Con eso niego que sea una transgresión traducir como hablamos de hecho, primordialmente porque, por un lado, no reconozco esa norma comercial según la cual hay que publicar en el español neutro y, por el otro, no me parece que la norma divisiva entre lo culto, lo literario, lo estandarizado y lo vulgar tengan fronteras estáticas. Como todas las normas, pretenden regular la creatividad colectiva, y yo prefiero otra cosa para mi pensamiento. Yo cruzo la frontera sin papeles. ¡Cómo disfruto de hacerlo: hablar y escribir este lenguaje vivo que juega conmigo, que revuelca mis esquemas y, de repente, se me escapa para seguir una vida propia! Este lenguaje es mi norma —por el momento. Me enamoré de él desde mi primer viaje en el pesero, cuando medio abrumada por el tamaño del DeFectuoso viajaba a ritmo de cumbia y, con una libreta en la mano, apuntaba todos los “pinches”, “güeyes” y “cabrones” que el conductor lanzaba a su eterno acompañante. Iba a mi casa asombrada de cuántas cosas se podía decir con un simple “cabrón”. Y eso fue mucho antes de que saliera El chingonario.

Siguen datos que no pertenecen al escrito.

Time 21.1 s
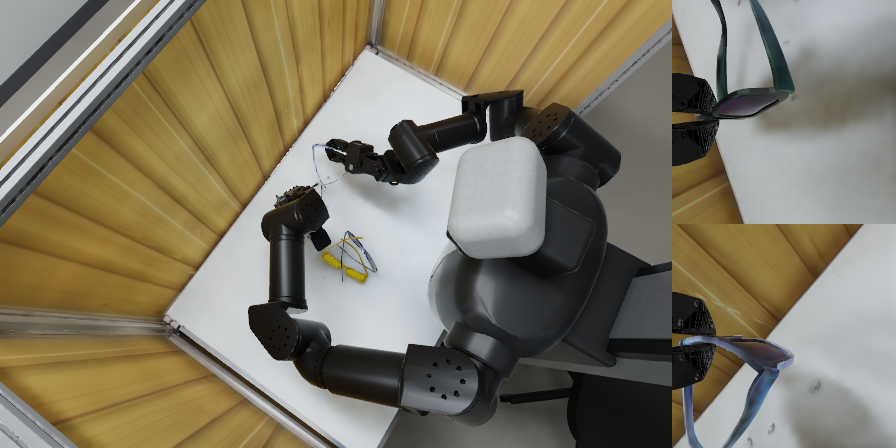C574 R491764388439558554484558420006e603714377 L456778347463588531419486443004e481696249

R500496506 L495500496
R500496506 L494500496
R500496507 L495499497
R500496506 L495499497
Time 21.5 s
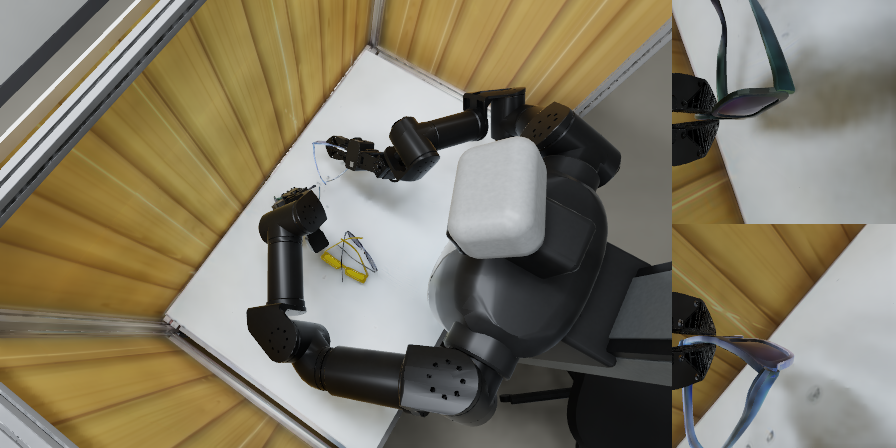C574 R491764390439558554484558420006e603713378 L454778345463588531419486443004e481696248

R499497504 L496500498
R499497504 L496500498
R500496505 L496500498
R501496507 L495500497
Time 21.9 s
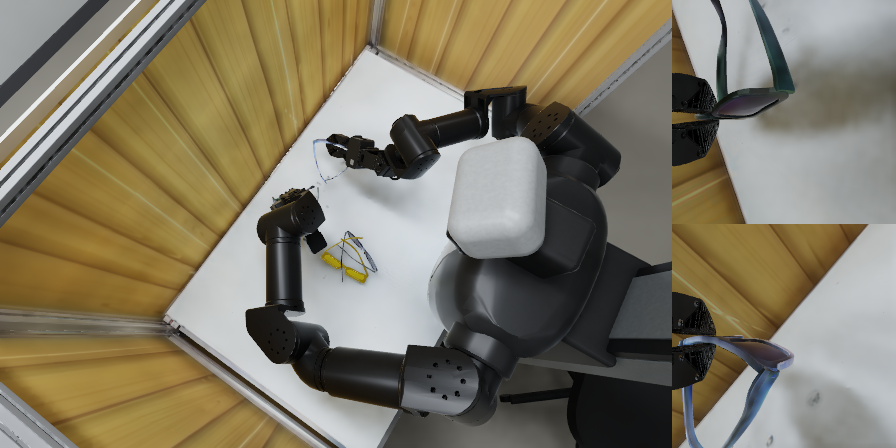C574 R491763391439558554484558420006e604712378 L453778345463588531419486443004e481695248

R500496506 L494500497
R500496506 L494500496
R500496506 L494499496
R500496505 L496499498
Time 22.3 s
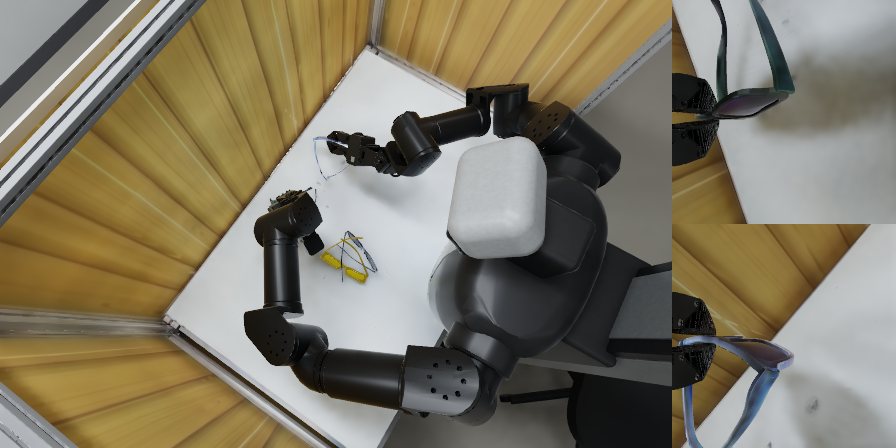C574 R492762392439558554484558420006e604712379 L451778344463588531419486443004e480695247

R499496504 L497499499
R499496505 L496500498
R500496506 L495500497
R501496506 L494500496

Puede ser que estemos cambiando las cosas, porque últimamente leí diferentes españoles en un solo libro, y fue un reportaje tremendo. Los migrantes que no importan, de Óscar Martínez —muy a pesar de sus terribles historias— habla en voces centroamericanas a la par con el mexicano, tal y como se oyen en las calles, tal y como hablan los migrantes. Esa diversidad impresa —“tenés” y “tienes” en la misma página11—, que inmediatamente me permite reproducir diferentes acentos en mi cabeza y darles textura a las personas que cuentan las historias, me parece un lenguaje digno de escribirse.
Yo también así me pienso, y así traduzco. Éste es un registro del habla en México mientras yo estuve aquí de testigo.

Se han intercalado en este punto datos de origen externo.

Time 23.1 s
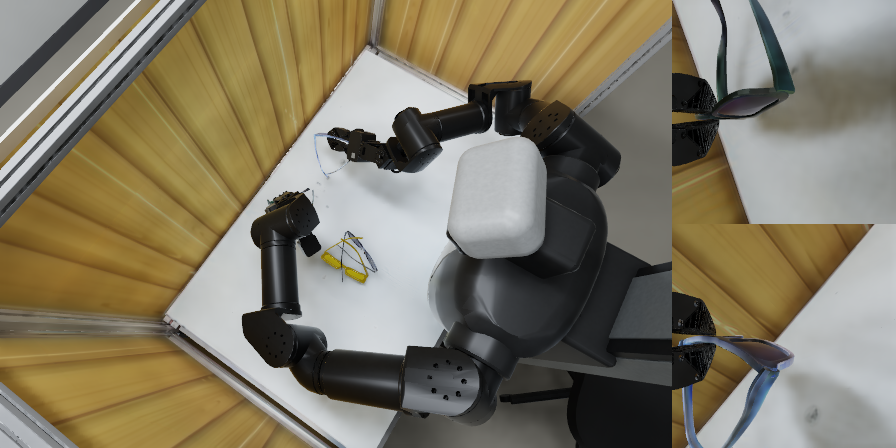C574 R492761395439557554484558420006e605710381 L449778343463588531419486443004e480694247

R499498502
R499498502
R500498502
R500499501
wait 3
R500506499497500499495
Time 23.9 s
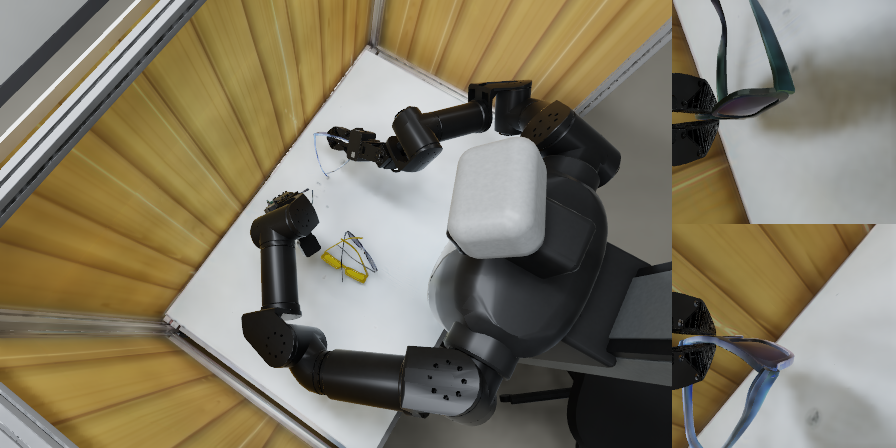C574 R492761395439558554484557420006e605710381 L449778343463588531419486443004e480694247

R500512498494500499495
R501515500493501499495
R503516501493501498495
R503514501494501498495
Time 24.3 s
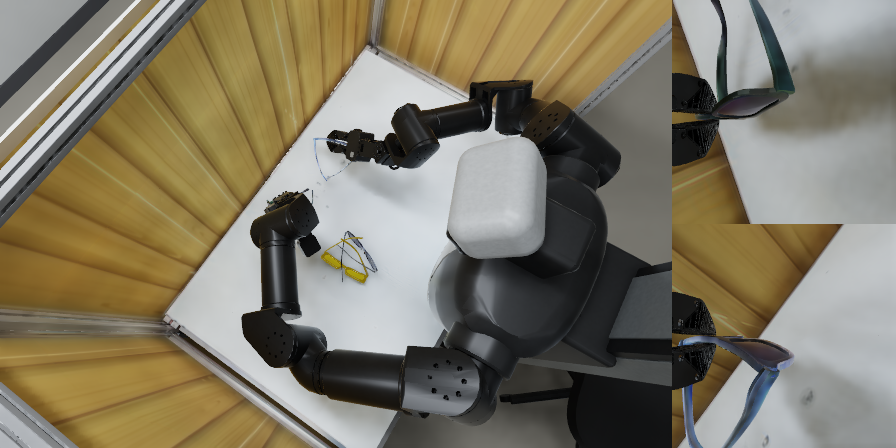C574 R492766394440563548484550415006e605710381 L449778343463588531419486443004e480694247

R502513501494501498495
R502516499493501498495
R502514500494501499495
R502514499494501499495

Pero soy una pirata, hoy pretendo hablar el chilango, ayer hablaba el slang de Londres, y antes de eso imitaba la jerga de los teporochos polacos. Navego por el lenguaje como otros por los mares. A veces no regreso, pero nunca olvido. ®
Notas
1 Adam Gopnik, “Out loud: translation and untranslatables” en The New Yorker, 2014: http://www.newyorker.com/online/blogs/culture/2014/05/out-loud-translation-and-untranslatables.html (último acceso 19/05/2014).

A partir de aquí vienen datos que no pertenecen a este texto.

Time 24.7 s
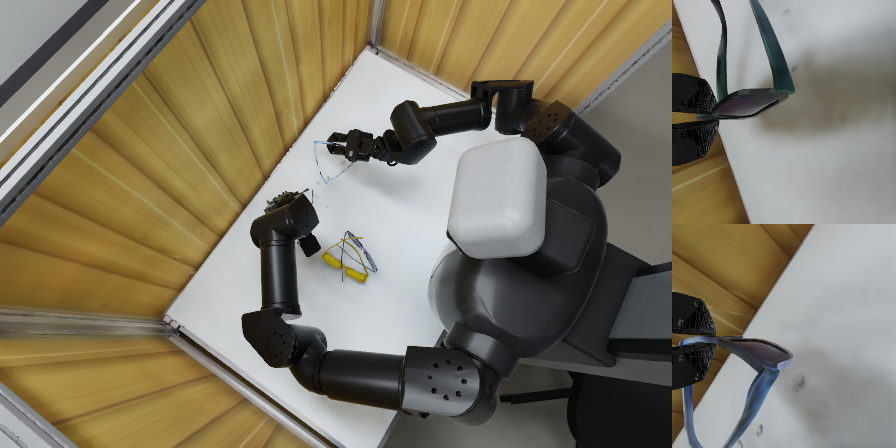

2 Los derechos en España los adquirió una recién creada casa editorial, Dioptrías. La lista completa de traducciones está aquí http://czarne.com.pl/katalog/ksiazki/biala-goraczka/wydania-zagraniczne (último acceso 20/06/2014).
3 Jacek Hugo–Bader, La fiebre blanca, trad. Anna Styczyńska, México: La Mirada Salvaje/Surplus, 2014.
4 Zadie Smith, White teeth, Londres: Penguin Books, 2000, pp. 273 y 24–25.
5 L. Emilie Adams, Understanding Jamaican Patois. An introduction to Afro–Jamaican Grammar, Kingston: LMH Publishing Ltd, 1991, p. 5.
6 Micheal Thelwell, The harder they come, Nueva York: Grove Press, 1980, p. 17.
7 Zora Neale Hurston, Dust tracks on a road, Nueva York: HarperCollins, 1995, p. 572.
8 Zora Neale Huston, Their eyes were watching God, Nueva York: Harper Perennial Modern Classics, 2006, p. 192.
9 Ibid., p. 14.
10 Ibid., p. 717.
11 Óscar Martínez, Los migrantes que no importan, Oaxaca de Juárez: Surplus, 2012.